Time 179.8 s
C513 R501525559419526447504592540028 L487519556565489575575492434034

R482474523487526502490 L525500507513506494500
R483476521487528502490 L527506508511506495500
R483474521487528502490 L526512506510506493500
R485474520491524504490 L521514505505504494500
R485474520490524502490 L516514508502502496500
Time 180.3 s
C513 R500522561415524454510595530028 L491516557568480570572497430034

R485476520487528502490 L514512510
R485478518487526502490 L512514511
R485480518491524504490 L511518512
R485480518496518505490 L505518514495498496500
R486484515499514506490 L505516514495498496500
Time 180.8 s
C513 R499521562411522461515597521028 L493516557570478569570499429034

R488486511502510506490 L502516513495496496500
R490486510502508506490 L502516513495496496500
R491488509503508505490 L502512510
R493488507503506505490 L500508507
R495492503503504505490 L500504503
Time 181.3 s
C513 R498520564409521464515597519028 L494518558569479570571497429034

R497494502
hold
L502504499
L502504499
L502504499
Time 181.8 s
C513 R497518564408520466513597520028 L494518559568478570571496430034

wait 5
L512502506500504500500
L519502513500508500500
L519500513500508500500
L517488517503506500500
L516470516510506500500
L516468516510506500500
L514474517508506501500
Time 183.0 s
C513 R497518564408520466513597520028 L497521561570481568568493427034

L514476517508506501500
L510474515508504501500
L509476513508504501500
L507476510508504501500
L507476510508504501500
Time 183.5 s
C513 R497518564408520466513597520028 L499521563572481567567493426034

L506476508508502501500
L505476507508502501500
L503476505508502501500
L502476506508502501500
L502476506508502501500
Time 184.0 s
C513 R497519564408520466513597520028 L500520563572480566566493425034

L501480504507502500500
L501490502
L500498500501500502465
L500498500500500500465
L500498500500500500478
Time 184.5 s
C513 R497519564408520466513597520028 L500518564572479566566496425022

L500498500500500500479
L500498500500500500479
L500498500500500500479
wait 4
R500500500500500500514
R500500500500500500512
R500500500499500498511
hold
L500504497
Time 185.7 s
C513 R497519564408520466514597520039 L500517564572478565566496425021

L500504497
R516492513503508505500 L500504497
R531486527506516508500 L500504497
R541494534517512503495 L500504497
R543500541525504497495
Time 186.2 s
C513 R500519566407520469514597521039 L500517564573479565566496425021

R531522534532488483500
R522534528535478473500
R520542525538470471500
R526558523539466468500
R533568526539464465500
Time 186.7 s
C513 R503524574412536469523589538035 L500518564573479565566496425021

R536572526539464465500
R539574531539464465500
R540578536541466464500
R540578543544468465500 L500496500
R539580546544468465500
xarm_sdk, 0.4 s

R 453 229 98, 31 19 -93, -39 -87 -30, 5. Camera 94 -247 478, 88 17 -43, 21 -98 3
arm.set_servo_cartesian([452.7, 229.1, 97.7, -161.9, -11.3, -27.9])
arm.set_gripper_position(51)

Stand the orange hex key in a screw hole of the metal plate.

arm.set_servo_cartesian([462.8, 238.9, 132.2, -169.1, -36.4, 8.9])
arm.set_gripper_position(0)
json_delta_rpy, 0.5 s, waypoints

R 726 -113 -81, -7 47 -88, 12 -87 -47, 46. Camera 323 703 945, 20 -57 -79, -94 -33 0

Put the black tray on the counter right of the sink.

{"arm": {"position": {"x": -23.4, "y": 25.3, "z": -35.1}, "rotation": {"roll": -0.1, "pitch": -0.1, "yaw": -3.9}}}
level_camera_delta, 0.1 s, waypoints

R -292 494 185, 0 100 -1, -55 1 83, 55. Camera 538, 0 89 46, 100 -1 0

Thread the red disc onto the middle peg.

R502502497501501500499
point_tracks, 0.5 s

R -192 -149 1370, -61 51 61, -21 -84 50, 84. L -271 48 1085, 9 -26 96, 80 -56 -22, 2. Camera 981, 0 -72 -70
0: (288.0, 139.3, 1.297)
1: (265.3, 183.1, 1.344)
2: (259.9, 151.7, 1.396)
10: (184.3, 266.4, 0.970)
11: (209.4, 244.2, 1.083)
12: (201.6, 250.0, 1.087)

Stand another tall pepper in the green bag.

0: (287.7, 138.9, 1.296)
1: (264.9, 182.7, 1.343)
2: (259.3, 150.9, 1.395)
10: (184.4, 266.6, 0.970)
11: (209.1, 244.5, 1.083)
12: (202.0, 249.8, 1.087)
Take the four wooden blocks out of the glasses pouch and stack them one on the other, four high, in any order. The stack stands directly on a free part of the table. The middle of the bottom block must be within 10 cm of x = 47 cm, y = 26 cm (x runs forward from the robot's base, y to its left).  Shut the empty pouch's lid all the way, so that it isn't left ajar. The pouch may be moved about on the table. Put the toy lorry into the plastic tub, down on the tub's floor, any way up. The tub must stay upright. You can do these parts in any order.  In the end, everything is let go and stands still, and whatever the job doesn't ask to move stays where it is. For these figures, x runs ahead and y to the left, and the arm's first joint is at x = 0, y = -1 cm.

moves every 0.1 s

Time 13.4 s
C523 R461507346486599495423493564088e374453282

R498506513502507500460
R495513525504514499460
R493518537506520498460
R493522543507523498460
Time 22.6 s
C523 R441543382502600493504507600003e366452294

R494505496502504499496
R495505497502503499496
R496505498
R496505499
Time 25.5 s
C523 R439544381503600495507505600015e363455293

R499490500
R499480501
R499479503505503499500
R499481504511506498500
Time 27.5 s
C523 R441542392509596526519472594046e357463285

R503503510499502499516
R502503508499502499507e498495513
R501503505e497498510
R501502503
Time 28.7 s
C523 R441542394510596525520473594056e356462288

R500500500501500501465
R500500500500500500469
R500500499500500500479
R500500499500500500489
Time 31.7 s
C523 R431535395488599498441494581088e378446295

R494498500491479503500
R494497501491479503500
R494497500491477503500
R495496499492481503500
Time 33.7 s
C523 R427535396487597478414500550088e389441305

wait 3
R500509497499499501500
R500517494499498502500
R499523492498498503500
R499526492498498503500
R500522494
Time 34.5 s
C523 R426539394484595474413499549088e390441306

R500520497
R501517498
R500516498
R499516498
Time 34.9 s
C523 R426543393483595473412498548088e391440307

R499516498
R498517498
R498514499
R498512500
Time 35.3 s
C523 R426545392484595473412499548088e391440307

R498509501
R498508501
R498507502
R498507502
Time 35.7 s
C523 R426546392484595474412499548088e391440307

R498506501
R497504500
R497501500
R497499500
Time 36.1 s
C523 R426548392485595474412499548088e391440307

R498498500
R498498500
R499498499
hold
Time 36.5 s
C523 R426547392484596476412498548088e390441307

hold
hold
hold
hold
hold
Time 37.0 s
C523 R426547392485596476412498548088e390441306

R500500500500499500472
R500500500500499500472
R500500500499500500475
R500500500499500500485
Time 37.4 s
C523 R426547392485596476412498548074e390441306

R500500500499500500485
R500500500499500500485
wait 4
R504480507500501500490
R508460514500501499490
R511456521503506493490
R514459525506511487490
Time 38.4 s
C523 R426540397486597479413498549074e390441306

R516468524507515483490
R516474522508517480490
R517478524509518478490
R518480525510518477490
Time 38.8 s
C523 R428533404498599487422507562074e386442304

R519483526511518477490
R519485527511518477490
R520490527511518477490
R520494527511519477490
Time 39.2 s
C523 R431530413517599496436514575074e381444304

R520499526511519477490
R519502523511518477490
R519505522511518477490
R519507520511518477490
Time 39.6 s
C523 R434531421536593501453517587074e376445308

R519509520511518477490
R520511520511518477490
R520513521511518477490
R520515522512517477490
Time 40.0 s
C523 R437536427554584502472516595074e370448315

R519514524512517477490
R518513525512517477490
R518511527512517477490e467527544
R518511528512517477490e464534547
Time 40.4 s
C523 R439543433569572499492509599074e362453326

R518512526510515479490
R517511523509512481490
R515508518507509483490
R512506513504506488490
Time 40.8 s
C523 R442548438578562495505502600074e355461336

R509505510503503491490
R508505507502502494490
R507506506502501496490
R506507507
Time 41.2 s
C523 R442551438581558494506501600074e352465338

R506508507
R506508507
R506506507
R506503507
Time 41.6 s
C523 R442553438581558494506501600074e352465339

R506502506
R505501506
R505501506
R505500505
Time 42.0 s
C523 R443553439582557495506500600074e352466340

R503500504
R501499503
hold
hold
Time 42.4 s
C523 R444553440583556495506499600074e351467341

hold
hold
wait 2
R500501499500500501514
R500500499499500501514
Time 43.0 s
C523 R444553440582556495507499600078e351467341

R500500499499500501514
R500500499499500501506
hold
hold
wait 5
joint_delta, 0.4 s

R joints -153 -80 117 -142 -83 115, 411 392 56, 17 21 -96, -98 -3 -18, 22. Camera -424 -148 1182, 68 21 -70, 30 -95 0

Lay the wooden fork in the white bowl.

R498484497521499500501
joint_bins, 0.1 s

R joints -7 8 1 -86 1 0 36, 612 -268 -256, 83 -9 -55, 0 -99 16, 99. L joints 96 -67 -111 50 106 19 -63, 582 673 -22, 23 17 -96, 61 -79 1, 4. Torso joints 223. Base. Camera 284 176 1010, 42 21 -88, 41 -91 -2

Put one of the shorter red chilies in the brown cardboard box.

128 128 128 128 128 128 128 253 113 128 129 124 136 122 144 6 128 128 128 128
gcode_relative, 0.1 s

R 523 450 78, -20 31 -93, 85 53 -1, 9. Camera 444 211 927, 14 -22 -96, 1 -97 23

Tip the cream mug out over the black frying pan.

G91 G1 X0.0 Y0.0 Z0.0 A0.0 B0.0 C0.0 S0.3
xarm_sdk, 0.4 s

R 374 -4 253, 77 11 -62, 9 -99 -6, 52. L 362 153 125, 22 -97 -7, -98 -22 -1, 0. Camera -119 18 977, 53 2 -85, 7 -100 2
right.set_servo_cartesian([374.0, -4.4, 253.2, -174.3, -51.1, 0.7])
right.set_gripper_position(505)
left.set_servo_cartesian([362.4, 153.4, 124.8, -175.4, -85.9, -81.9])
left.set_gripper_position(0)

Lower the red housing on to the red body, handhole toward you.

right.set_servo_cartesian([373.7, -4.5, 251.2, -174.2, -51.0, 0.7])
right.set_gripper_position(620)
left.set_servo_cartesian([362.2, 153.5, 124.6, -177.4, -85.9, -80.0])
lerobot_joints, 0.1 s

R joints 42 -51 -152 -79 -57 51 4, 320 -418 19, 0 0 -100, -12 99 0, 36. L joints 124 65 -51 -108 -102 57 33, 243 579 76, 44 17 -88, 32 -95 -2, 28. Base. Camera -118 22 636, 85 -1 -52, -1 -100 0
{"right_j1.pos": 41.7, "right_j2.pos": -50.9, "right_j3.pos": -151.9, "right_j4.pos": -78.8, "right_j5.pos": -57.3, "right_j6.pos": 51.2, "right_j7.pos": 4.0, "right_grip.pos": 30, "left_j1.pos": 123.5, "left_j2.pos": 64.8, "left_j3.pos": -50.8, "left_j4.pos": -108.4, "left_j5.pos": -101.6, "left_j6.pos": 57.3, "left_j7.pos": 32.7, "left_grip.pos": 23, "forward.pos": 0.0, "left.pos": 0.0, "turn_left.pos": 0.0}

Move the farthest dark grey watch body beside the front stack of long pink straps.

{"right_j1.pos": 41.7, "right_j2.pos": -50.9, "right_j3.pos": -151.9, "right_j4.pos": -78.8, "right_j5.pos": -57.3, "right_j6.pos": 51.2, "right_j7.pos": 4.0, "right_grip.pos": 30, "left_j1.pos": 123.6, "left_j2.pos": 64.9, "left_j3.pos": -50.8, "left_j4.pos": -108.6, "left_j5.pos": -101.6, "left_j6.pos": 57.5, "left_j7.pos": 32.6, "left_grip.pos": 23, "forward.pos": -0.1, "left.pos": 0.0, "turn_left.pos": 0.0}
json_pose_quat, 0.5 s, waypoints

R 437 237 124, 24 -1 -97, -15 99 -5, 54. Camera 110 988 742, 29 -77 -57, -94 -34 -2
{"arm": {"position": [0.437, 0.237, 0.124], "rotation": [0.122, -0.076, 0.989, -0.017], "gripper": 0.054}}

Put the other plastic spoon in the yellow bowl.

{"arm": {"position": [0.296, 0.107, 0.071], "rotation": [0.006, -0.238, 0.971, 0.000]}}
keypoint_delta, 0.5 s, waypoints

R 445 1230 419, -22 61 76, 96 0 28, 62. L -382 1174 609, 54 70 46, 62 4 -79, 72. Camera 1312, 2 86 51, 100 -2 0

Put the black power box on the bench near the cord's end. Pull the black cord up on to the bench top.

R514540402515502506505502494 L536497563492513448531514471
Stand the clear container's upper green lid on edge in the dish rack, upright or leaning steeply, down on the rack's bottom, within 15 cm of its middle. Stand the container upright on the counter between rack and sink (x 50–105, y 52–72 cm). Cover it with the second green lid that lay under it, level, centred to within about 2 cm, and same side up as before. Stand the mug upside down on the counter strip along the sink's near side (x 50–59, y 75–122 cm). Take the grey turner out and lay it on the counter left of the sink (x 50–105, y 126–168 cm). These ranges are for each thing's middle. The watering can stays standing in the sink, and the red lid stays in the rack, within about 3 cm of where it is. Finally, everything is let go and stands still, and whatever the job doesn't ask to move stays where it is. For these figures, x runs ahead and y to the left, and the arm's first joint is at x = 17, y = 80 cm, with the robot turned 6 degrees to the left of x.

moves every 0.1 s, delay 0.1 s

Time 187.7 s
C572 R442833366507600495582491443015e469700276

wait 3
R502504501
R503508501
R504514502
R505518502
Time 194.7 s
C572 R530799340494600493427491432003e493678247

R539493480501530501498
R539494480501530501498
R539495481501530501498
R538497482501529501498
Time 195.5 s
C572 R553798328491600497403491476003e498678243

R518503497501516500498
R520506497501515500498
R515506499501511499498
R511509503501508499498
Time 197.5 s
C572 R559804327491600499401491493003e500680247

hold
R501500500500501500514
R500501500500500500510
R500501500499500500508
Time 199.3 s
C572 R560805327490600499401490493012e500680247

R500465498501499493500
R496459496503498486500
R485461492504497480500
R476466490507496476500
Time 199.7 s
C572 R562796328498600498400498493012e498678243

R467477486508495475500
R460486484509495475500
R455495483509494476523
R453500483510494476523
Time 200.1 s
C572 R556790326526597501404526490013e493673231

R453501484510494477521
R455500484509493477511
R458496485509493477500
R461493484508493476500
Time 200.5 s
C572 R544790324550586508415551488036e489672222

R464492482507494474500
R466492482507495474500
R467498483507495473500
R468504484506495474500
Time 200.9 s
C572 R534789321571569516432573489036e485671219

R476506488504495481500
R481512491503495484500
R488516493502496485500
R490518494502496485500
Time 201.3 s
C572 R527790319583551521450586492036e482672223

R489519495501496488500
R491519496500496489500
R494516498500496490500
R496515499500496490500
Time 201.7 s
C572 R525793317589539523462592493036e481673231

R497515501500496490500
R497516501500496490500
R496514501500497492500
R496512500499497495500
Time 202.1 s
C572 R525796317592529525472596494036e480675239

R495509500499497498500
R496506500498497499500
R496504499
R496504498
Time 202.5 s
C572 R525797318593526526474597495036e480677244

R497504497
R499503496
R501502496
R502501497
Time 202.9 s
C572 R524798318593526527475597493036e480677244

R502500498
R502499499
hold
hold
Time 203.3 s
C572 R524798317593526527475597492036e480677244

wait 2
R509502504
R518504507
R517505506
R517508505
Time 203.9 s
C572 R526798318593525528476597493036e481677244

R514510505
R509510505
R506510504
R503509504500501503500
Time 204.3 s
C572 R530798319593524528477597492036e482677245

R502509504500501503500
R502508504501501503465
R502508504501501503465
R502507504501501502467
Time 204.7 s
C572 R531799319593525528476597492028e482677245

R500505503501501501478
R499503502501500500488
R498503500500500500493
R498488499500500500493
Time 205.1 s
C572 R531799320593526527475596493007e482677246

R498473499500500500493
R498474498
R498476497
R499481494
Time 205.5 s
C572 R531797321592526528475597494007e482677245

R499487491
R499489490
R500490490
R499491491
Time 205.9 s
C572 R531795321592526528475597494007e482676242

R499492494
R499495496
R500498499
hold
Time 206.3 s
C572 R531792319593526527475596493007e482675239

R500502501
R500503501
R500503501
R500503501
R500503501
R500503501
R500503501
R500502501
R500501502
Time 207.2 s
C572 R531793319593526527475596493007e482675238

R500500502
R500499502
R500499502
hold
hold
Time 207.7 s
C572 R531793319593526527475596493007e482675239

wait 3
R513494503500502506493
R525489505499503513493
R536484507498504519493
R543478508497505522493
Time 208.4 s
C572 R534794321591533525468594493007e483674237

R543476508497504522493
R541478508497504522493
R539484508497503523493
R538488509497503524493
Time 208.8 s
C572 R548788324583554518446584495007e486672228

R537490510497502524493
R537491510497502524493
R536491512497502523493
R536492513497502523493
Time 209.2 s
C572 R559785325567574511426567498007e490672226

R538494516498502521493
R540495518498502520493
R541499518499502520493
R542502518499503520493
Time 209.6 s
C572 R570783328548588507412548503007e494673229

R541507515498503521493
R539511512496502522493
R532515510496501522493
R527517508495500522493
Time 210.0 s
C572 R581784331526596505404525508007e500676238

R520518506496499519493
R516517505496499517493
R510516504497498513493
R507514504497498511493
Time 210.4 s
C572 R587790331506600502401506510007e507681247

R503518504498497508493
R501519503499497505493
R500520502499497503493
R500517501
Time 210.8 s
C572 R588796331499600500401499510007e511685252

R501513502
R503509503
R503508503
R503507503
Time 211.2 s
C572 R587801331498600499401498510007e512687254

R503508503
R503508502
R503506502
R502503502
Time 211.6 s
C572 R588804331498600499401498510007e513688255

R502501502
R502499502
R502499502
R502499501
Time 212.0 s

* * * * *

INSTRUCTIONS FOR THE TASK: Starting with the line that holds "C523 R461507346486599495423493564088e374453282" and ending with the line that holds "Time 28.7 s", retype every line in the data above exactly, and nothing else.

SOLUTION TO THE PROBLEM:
C523 R461507346486599495423493564088e374453282

R498506513502507500460
R495513525504514499460
R493518537506520498460
R493522543507523498460
Time 22.6 s
C523 R441543382502600493504507600003e366452294

R494505496502504499496
R495505497502503499496
R496505498
R496505499
Time 25.5 s
C523 R439544381503600495507505600015e363455293

R499490500
R499480501
R499479503505503499500
R499481504511506498500
Time 27.5 s
C523 R441542392509596526519472594046e357463285

R503503510499502499516
R502503508499502499507e498495513
R501503505e497498510
R501502503
Time 28.7 s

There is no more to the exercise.